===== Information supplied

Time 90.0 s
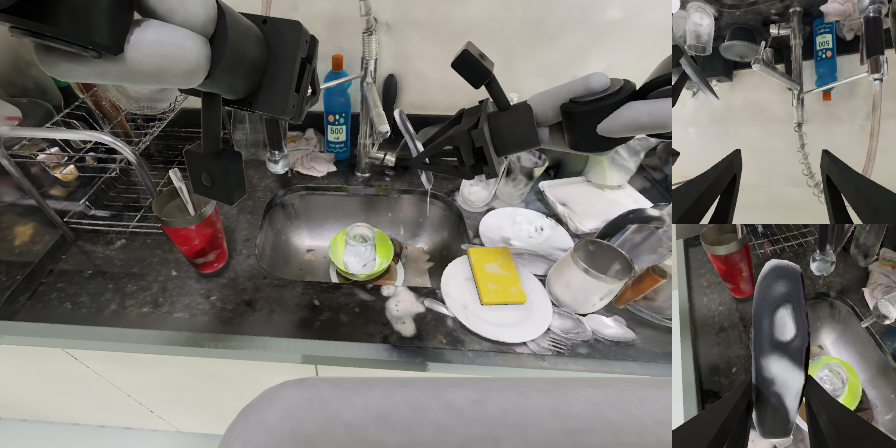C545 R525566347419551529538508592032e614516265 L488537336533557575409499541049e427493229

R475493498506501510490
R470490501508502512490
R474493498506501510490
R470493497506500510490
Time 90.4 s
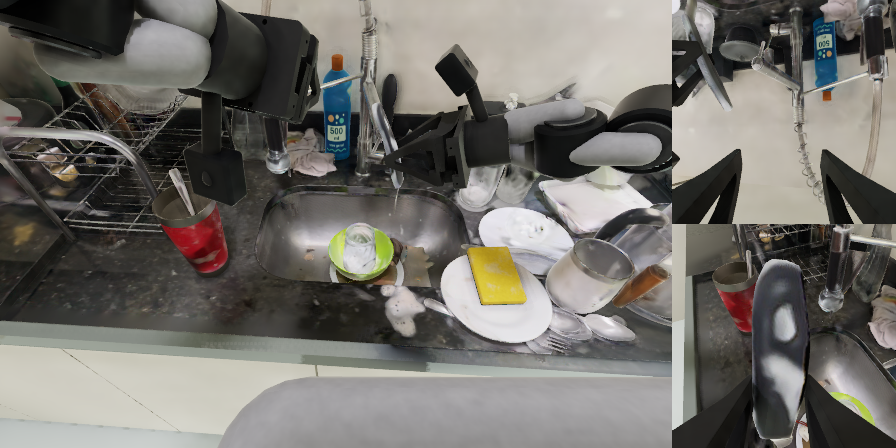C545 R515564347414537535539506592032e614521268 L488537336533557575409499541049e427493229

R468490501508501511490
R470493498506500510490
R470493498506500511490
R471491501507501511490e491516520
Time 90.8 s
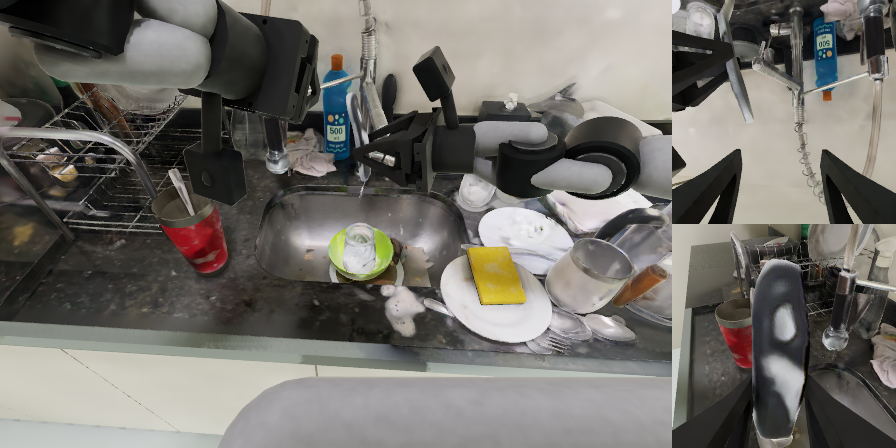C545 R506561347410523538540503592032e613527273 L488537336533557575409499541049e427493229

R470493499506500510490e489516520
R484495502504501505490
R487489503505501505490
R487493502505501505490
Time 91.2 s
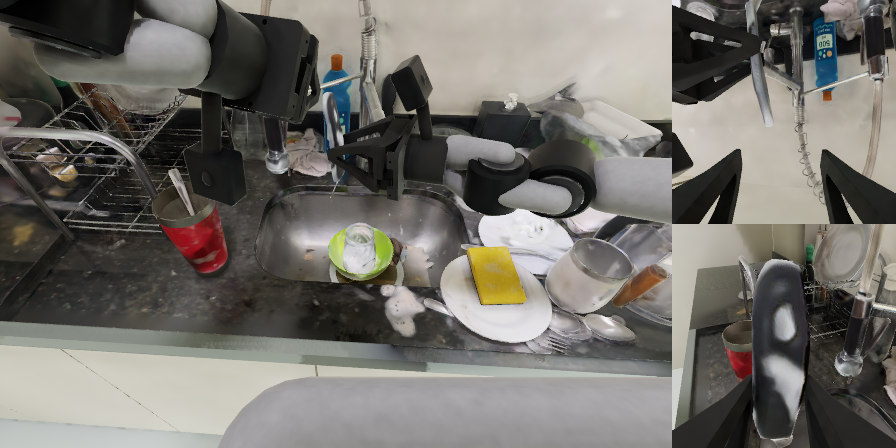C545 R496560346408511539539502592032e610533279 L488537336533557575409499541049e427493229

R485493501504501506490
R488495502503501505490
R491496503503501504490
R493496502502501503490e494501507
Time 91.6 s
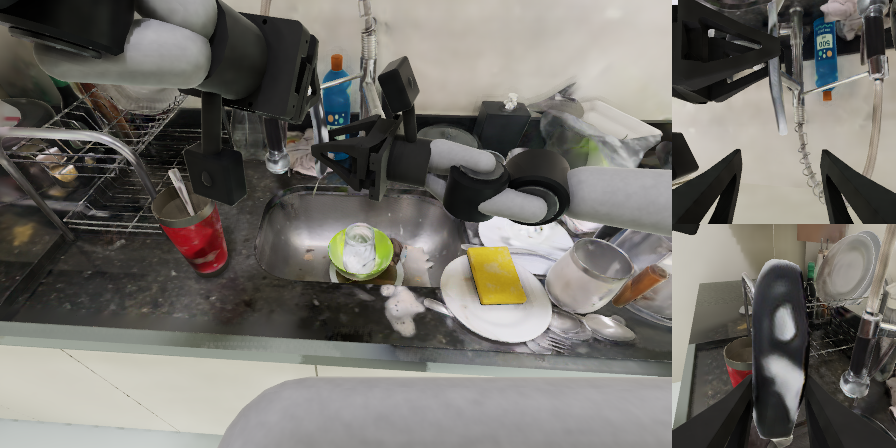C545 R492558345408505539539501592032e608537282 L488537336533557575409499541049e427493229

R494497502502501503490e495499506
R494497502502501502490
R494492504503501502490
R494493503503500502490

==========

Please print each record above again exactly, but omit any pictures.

Time 90.0 s
C545 R525566347419551529538508592032e614516265 L488537336533557575409499541049e427493229

R475493498506501510490
R470490501508502512490
R474493498506501510490
R470493497506500510490
Time 90.4 s
C545 R515564347414537535539506592032e614521268 L488537336533557575409499541049e427493229

R468490501508501511490
R470493498506500510490
R470493498506500511490
R471491501507501511490e491516520
Time 90.8 s
C545 R506561347410523538540503592032e613527273 L488537336533557575409499541049e427493229

R470493499506500510490e489516520
R484495502504501505490
R487489503505501505490
R487493502505501505490
Time 91.2 s
C545 R496560346408511539539502592032e610533279 L488537336533557575409499541049e427493229

R485493501504501506490
R488495502503501505490
R491496503503501504490
R493496502502501503490e494501507
Time 91.6 s
C545 R492558345408505539539501592032e608537282 L488537336533557575409499541049e427493229

R494497502502501503490e495499506
R494497502502501502490
R494492504503501502490
R494493503503500502490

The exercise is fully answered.